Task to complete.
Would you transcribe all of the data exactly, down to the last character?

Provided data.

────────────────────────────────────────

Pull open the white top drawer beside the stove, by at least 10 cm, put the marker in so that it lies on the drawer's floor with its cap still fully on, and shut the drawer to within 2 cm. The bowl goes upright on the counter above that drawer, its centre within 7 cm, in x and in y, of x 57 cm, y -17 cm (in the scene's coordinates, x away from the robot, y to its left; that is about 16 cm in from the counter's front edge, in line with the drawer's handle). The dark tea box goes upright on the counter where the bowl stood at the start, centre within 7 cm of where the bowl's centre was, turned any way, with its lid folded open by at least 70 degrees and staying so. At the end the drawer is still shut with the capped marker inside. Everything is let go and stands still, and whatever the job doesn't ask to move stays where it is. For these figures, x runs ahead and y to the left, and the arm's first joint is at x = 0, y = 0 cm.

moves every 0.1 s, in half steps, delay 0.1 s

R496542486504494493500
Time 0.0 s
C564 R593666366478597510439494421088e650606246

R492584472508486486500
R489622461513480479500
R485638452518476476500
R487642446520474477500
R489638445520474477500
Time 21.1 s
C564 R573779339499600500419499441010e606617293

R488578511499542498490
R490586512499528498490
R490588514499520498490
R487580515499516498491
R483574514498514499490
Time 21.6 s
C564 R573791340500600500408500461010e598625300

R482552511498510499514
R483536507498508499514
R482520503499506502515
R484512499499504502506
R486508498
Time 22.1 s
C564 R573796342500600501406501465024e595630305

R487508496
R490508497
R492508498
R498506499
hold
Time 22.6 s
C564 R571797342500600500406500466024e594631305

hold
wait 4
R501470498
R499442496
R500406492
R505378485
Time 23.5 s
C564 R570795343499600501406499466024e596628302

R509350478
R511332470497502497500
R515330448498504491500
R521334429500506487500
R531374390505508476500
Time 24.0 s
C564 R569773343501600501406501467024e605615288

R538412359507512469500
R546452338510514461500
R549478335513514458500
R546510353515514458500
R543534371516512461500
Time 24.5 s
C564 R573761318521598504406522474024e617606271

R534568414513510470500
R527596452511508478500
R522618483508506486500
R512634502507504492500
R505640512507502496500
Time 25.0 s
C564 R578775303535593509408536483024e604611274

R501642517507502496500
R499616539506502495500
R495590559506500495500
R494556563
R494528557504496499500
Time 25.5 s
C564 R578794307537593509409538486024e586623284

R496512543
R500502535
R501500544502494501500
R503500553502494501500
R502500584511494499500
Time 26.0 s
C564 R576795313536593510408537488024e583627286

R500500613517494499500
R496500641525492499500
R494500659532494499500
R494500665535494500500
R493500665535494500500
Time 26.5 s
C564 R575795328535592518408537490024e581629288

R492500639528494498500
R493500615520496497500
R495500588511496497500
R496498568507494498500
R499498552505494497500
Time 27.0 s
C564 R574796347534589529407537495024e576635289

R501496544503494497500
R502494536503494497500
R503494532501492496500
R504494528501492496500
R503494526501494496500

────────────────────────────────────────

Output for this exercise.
Pull open the white top drawer beside the stove, by at least 10 cm, put the marker in so that it lies on the drawer's floor with its cap still fully on, and shut the drawer to within 2 cm. The bowl goes upright on the counter above that drawer, its centre within 7 cm, in x and in y, of x 57 cm, y -17 cm (in the scene's coordinates, x away from the robot, y to its left; that is about 16 cm in from the counter's front edge, in line with the drawer's handle). The dark tea box goes upright on the counter where the bowl stood at the start, centre within 7 cm of where the bowl's centre was, turned any way, with its lid folded open by at least 70 degrees and staying so. At the end the drawer is still shut with the capped marker inside. Everything is let go and stands still, and whatever the job doesn't ask to move stays where it is. For these figures, x runs ahead and y to the left, and the arm's first joint is at x = 0, y = 0 cm.

moves every 0.1 s, in half steps, delay 0.1 s

R496542486504494493500
Time 0.0 s
C564 R593666366478597510439494421088e650606246

R492584472508486486500
R489622461513480479500
R485638452518476476500
R487642446520474477500
R489638445520474477500
Time 21.1 s
C564 R573779339499600500419499441010e606617293

R488578511499542498490
R490586512499528498490
R490588514499520498490
R487580515499516498491
R483574514498514499490
Time 21.6 s
C564 R573791340500600500408500461010e598625300

R482552511498510499514
R483536507498508499514
R482520503499506502515
R484512499499504502506
R486508498
Time 22.1 s
C564 R573796342500600501406501465024e595630305

R487508496
R490508497
R492508498
R498506499
hold
Time 22.6 s
C564 R571797342500600500406500466024e594631305

hold
wait 4
R501470498
R499442496
R500406492
R505378485
Time 23.5 s
C564 R570795343499600501406499466024e596628302

R509350478
R511332470497502497500
R515330448498504491500
R521334429500506487500
R531374390505508476500
Time 24.0 s
C564 R569773343501600501406501467024e605615288

R538412359507512469500
R546452338510514461500
R549478335513514458500
R546510353515514458500
R543534371516512461500
Time 24.5 s
C564 R573761318521598504406522474024e617606271

R534568414513510470500
R527596452511508478500
R522618483508506486500
R512634502507504492500
R505640512507502496500
Time 25.0 s
C564 R578775303535593509408536483024e604611274

R501642517507502496500
R499616539506502495500
R495590559506500495500
R494556563
R494528557504496499500
Time 25.5 s
C564 R578794307537593509409538486024e586623284

R496512543
R500502535
R501500544502494501500
R503500553502494501500
R502500584511494499500
Time 26.0 s
C564 R576795313536593510408537488024e583627286

R500500613517494499500
R496500641525492499500
R494500659532494499500
R494500665535494500500
R493500665535494500500
Time 26.5 s
C564 R575795328535592518408537490024e581629288

R492500639528494498500
R493500615520496497500
R495500588511496497500
R496498568507494498500
R499498552505494497500
Time 27.0 s
C564 R574796347534589529407537495024e576635289

R501496544503494497500
R502494536503494497500
R503494532501492496500
R504494528501492496500
R503494526501494496500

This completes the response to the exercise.